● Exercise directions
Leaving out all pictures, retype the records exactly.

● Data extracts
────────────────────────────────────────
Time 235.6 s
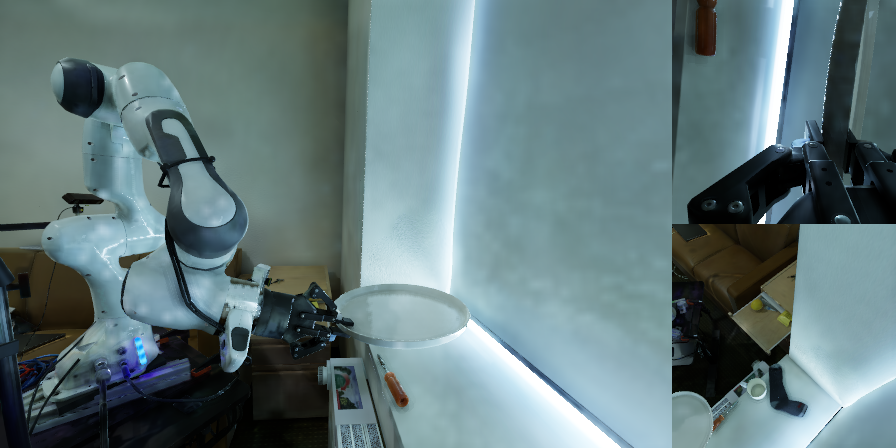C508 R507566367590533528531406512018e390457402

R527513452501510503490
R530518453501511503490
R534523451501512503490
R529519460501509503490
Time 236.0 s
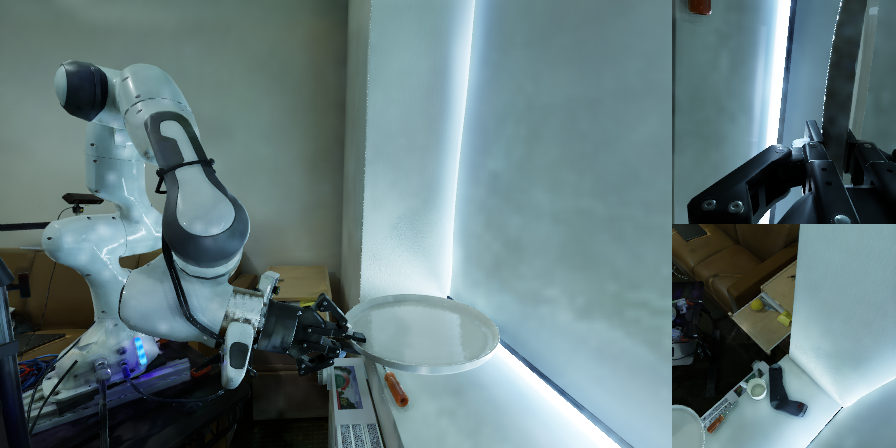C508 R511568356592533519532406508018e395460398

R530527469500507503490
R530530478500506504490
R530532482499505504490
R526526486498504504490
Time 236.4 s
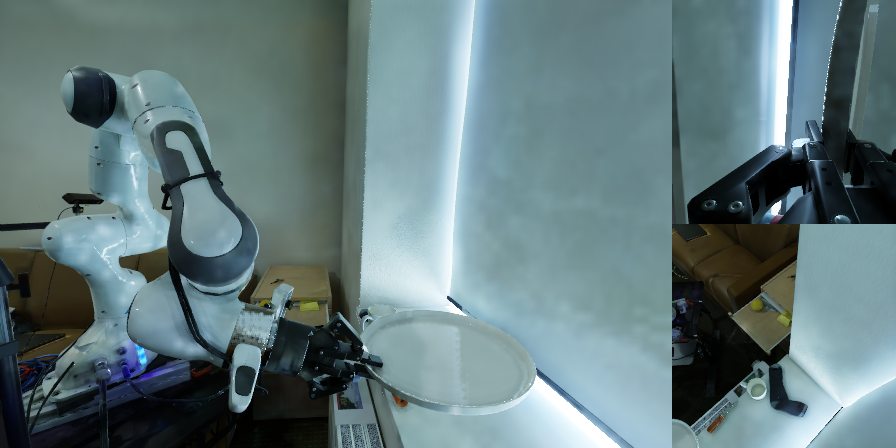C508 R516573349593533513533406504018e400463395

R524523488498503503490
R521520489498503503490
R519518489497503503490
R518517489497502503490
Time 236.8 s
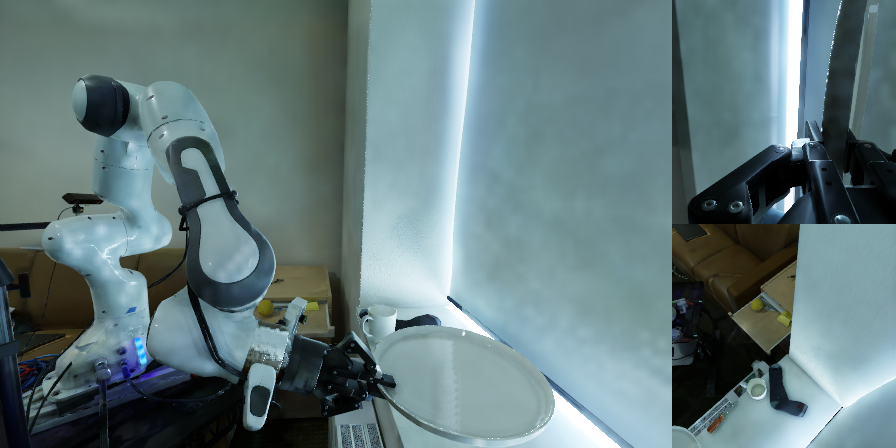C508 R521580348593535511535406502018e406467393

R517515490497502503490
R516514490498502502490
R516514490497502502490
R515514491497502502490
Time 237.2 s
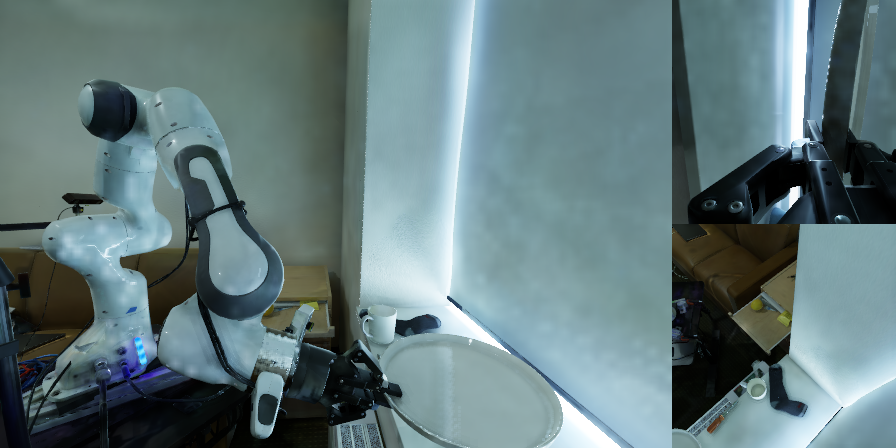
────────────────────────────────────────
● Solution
Time 235.6 s
C508 R507566367590533528531406512018e390457402

R527513452501510503490
R530518453501511503490
R534523451501512503490
R529519460501509503490
Time 236.0 s
C508 R511568356592533519532406508018e395460398

R530527469500507503490
R530530478500506504490
R530532482499505504490
R526526486498504504490
Time 236.4 s
C508 R516573349593533513533406504018e400463395

R524523488498503503490
R521520489498503503490
R519518489497503503490
R518517489497502503490
Time 236.8 s
C508 R521580348593535511535406502018e406467393

R517515490497502503490
R516514490498502502490
R516514490497502502490
R515514491497502502490
Time 237.2 s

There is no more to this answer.